Boeing workers in western Washington bracing for big job cuts



RENTON, Wash. -- Union workers at Boeing are bracing for significant job cuts in western Washington.

The first round of cuts started with 2,500 voluntary layoffs and buyouts. Boeing CEO Dave Calhoun said the company is now moving on to involuntary layoffs, with the first 6,770 affected workers being notified this week.

Calhoun last month that the aerospace giant plans to shed 10 percent of its 160,000 employees, but it will be 15-20 percent of the workforce in Washington and California, according to reports.

9,840 Boeing jobs will be cut before July 31 in a combination of buyouts and involuntary layoffs, according to The Seattle Times.

Calhoun has said in the past that profit margins are not expected to return to 2019 levels for another three years. The company has been hit hard by the pandemic and the drastic commercial air travel slowdown, on top of two deadly plane crashes that have partially been attributed to faulty engineering systems.

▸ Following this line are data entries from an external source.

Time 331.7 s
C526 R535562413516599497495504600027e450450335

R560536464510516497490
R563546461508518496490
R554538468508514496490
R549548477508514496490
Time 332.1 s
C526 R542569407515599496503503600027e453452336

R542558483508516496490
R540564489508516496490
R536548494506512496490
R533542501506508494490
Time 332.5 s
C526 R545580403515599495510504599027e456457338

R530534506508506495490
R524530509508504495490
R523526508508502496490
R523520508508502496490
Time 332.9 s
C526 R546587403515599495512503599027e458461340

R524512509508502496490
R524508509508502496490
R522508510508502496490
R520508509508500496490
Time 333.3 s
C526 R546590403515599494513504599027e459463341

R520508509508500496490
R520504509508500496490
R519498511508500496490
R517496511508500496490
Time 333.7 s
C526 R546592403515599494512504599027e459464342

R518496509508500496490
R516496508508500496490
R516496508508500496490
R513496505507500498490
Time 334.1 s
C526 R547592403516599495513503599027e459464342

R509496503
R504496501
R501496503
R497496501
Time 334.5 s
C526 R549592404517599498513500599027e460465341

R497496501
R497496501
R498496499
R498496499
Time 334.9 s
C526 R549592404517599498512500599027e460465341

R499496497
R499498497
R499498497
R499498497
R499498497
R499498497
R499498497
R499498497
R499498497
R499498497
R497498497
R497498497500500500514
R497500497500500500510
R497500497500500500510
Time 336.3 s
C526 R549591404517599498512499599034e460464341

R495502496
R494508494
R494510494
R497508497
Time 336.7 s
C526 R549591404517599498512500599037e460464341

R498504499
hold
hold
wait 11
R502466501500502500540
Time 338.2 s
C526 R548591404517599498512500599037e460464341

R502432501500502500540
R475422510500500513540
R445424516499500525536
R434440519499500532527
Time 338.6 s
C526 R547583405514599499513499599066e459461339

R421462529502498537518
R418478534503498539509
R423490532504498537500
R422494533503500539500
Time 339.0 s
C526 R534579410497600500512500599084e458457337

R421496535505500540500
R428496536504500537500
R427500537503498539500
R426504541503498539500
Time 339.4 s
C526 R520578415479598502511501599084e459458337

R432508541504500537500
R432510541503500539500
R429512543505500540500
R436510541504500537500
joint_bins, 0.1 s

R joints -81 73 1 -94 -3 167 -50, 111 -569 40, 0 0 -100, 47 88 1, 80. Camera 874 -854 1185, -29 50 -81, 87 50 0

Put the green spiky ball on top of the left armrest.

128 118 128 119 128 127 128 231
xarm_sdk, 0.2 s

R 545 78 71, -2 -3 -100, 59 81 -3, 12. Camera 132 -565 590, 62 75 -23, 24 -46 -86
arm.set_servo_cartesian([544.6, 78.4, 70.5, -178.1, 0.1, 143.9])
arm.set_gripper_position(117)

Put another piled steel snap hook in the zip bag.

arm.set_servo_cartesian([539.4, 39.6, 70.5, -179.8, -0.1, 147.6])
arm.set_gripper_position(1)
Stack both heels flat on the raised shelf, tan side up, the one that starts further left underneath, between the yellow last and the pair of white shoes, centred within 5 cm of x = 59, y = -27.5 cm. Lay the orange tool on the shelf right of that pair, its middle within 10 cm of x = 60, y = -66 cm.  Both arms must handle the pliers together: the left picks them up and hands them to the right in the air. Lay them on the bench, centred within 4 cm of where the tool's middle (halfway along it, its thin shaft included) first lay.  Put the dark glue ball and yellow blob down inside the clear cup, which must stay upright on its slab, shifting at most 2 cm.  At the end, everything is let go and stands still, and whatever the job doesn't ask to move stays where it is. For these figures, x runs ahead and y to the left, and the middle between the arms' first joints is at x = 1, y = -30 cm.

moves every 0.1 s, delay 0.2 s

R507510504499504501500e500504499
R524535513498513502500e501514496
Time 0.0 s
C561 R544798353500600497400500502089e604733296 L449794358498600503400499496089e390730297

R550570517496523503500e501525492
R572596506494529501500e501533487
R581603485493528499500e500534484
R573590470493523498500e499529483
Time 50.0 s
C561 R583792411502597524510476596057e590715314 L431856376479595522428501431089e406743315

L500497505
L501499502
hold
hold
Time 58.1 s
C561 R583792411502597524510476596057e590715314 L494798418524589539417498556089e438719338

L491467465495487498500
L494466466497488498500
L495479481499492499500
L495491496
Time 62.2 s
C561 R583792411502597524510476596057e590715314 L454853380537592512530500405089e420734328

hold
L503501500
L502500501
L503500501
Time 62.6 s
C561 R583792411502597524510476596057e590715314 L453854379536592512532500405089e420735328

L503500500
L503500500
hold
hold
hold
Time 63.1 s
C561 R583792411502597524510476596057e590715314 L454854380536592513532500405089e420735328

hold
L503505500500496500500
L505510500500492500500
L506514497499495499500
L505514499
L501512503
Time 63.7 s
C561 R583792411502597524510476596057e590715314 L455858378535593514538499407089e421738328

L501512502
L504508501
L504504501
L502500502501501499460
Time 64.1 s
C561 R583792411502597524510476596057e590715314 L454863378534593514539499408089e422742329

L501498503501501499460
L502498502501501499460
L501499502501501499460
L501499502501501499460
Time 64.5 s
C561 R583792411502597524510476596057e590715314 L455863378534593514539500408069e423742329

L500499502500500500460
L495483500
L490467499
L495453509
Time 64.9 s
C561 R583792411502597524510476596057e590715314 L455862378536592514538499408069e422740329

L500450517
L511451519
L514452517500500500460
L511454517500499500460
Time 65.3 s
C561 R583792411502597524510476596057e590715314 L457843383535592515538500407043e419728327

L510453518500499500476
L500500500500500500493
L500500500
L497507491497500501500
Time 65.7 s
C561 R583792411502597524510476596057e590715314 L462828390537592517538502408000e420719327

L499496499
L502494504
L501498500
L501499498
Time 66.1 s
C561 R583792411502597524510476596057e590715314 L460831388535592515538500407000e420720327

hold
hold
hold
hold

"The COVID-19 pandemic’s devastating impact on the airline industry means a deep cut in the number of commercial jets and services our customers will need over the next few years, which in turn means fewer jobs on our lines and in our offices. We have done our very best to project the needs of our commercial airline customers over the next several years as they begin their path to recovery," Calhoun said in a news release.

Union officials told the Journal that the first round, the voluntary layoffs, impacted the commercial airplanes operations in the greater Seattle area.

Roughly 1,300 members of the Society of Professional Engineering Employees in Aerospace, Boeing’s main engineering union, accepted voluntary buyouts, the union said. Another union, the International Association of Machinists and Aerospace Workers, said about 1,200 of its union members also accepted voluntary layoffs.

"I wish there were some other way," Calhoun said.